What kind of open source solutions can I find via Hugging Face? Are there only open source models or also other tools?

In terms of solutions, Hugging Face hosts all types of machine learning objects (artefacts):

  1. models, trained for specific use cases (such as generating or analysing text and image, video, audio, tabular data, robotics, etc);
  2. data to train or test these models on;
  3. demos and apps (called spaces) to explore and showcase models, data and use cases.

All these artefacts are released under a range of licenses (document determining terms of use, open source, open science, semi open, closed), depending on what their authors would like to do. We host close to 2M models and 500K datasets!

Hugging Face also provides a range of open source and other kinds of open software to allow people to create their own machine learning applications and artefacts.
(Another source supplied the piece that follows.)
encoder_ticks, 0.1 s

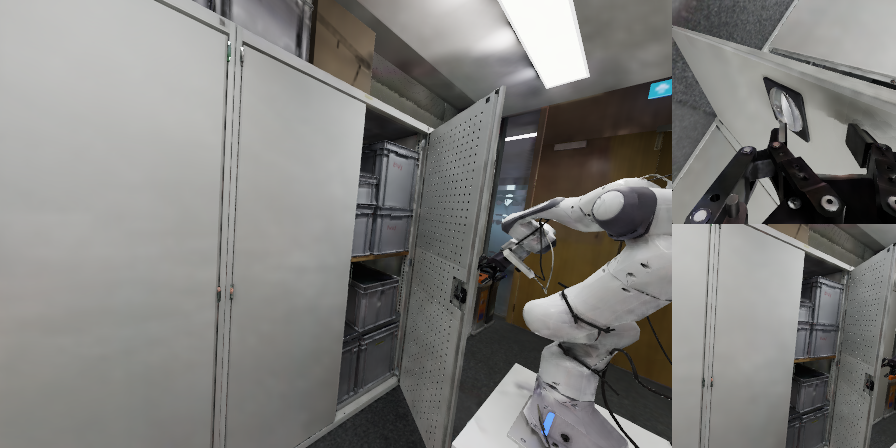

I’m new to AI and open source. Where should I start on Hugging Face?

The first step is to create an account. Then, you can explore Spaces, our AI apps directory: there, you’ll find free and easy to use demos and tools, contributed both by the industry and the community. This should give you ideas of cool use cases!

If you want to interact with models directly with code, you can check our get started page on inference, which provides snippets to start any model in a couple of lines of code.

What makes Hugging Face different from other open source platforms or solutions? What are crucial elements to consider in our choice?

Hugging Face has been built based on key values for positive social impact, such as openness, accountability, transparency, approachability, and kindness. These values underpin everything we do and provide for the community, helping people to create good machine learning in a bunch of different ways.

Because of these values, Hugging Face resources and community offerings are unique within the tech world in providing a lot of clarity: Where different artefacts came from, what they do, what they can be used for, who created them, what community members and Hugging Face employees think of them, how well they work. This transparency is designed to be highly approachable–understandable to diverse audiences (no matter what their background is), and easy to find.

It has the most open-source AI models and datasets

It has low-code and no-code solutions, like Spaces, that allow non-technical users to engage with ML technologies

What level of coding or machine learning expertise is required to use Hugging Face tools?

Very little, actually! You can totally start in machine learning by exploring the vast collection of AI apps and demos (called “Spaces”), which do not require users to code. If you want to dive deeper into machine learning, you can follow any of our free classes to learn more! There are also many tutorials, which are very light in code or provide the code directly for you, to allow you to get started using models and datasets in a couple minutes.

Choosing the right solution

How can I navigate through the Hugging Face platform?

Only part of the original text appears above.